Runner

Each week a person from the team volunteers to be the “runner.” This person watches honeybadger for all our projects and ensures that newly discovered errors are appropriately ticketed and followed through on.

Why do we have a runner?

Our team found that without someone specifically designated to track exceptions in our application that the rate of exceptions would only go up. By creating tickets and designating priority issues for the team to work on we hope to create more stable software for our users.

How to be the Runner

Running happens on a weekly cycle. There is a new runner every week and the goal of the runner is to ensure that exceptions which come in have actionable tickets with sufficient information to close them without honeybadger history.

Friday Before

Volunteer to be the runner at stand-up or the work cycle wrap-up.

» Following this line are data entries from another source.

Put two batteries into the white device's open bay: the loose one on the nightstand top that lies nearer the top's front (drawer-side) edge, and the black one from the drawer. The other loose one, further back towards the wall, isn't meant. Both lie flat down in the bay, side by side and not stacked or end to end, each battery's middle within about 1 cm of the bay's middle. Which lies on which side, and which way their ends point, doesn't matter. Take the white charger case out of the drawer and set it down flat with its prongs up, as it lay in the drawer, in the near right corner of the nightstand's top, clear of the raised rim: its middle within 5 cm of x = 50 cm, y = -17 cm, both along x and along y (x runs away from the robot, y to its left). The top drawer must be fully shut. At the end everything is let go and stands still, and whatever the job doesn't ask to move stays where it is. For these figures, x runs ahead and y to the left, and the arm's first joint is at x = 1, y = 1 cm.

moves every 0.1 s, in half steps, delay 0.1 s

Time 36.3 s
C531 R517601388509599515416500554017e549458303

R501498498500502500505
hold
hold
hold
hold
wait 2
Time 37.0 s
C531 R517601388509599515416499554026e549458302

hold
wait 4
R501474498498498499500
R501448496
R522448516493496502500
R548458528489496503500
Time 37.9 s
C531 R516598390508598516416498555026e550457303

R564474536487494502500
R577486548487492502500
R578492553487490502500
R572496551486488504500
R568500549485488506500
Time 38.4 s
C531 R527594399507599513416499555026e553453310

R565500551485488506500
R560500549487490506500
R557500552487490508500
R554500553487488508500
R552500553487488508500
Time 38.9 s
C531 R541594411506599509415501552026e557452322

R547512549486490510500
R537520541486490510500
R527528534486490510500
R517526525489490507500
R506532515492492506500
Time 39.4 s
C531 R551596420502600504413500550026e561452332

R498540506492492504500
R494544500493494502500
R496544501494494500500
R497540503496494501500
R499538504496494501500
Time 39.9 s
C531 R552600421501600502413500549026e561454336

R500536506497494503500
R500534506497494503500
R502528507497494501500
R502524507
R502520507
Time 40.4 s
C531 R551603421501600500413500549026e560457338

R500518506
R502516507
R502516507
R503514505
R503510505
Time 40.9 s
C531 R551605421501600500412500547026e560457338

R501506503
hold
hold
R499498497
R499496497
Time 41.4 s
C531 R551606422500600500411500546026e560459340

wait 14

Ensure your notifications are on for all of DLS’ applications.

Each Morning

Look through new errors from the weekend or night before. For any that have no tickets create a ticket with enough of a backtrace to tell what’s going on, a descriptive title of what caused the error, and any background information that might help work it. Apply the “maintenance / research” label so it appears in the inbox of our maintenance board.

When a new error comes in

Do the same as above, but notify #incident_reports if it’s indicative of a major issue that needs immediate response.

Friday During

Choose one ticket that you either created or saw repeatedly to be worked on during maintenance/research week. Mark it “high-priority” by clicking the pin in the maintenance board and mention it at stand-up.

Runner Support

Running is exhausting and distracting. Don’t volunteer too often and lean on your team when you need support. If, for example, a downtime event leads to too many errors to get through while keeping up with what you’re working on you can always ask in #dls to split the workload. We’re here for you, thank you for volunteering!

Errors of certain kinds

  1. Staging errors are often due to development / testing. But it could be an opportunity to catch an error before we see it in production. If you’re not sure, check in with the team.
  2. Errors that look like attack probes should be ticketed in princeton_ansible for lack of a better place. Operations will use them to look at Signal Sciences configuration.
  3. Errors that look like SIGHUP from closing a console on a box can be set to “ignore”.